I agree with your concern talking to the current plan representative. My problem is that it seems like the people in you place of work should have known the answers.
Employer and employees in groups that we advise to have all the information, and understand all the ins & outs of their plans, as the current iteration of disclosures are still either A) confusing or B) half-measures: disclosure is a necessary first step, but evaluation of whether the fees are both necessary and reasonable may be even more significant.
Ask for your plan's 401(k) fee disclosure document. That outlines all of the fees your would be subject to as a participant in the plan.
Nick, I agree with Jonathan in that most 401(k) fees are not out of line, although some in the past were not fully transparent. Of course there is always the opportunity for abuse, so there is now 408(b)2, the new financial disclosure document that you can get from HR or your plan administrator. It is intended to show all fees.

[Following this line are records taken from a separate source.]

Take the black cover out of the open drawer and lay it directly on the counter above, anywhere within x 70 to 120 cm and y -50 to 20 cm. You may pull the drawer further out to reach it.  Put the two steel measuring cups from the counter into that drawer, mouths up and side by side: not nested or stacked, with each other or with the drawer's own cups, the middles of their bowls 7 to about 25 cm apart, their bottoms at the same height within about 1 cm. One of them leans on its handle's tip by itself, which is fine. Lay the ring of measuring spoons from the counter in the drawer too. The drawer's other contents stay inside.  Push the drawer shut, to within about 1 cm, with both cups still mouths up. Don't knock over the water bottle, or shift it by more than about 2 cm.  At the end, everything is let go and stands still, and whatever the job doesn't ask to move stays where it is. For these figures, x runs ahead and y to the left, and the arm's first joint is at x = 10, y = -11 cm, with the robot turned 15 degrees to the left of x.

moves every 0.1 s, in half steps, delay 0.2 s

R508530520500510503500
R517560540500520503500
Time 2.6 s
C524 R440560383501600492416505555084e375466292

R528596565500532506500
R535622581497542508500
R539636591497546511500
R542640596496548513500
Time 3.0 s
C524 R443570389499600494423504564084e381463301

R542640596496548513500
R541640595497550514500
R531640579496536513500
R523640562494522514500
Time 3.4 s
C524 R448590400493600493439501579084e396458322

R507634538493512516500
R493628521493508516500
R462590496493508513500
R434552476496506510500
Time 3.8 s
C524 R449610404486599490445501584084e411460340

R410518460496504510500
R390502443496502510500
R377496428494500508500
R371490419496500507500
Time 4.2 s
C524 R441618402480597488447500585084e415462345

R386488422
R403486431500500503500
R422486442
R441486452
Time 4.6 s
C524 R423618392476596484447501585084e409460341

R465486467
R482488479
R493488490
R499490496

As a financial advisor, here is how I look at the expenses. There are asset-based charges and there are billable expenses.

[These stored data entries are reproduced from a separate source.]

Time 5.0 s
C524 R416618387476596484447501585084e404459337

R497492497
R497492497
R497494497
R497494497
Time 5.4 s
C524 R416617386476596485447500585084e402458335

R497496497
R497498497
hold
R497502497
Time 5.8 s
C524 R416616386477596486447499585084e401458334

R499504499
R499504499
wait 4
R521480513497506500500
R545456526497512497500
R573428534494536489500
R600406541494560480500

An asset-based charge could be the internal expense of a fund or ETF. Internal expenses include the cost of running the fund; research, rent, salaries for fund employees, and possible commissions or 12b1 fees. There are often several classes of the same fund, and every class would have a different internal expense. As an example, a plan with an average account balance of $3000 and $1,000,000 of assets might only be offered an R1 share, where another company with an average account balance of $30,000 and $35,000,000 in assets might be offered a hypothetical R6 share with a much lower internal expense ratio. That doesn’t make the first company’s plan bad; they could have the best plan they can get.
Expense ratios can vary widely. An index or passively managed fund will have a much lower expense ratio than an actively managed fund. There are those that swear that one or the other is the only way to invest. Many plans offer both types of choices, so you can make your own decision. Some plans, particularly smaller ones, will have an additional asset-based charge. This can be tricky, because some providers will add an asset-based charge, while others can just provide a share class with a higher expense ratio. If you are a smaller plan, it will cost one way or the other.
Billable expenses are specific dollar amounts that will show as a line item, typically per-participant charges and third party administrator fees. Per participant charges are typically minimal, and might show up annually on employees statement. The third party administrator charge is typically borne by the employer. But they can pass it on to employees. If you have several thousand employees, it would be spread pretty thin; if there are only 30 employees, it might sting a little.
I have found that you can move expenses from one column to another, but when you add everything, most good, comparable and competitive plans will be surprisingly close in total expenses.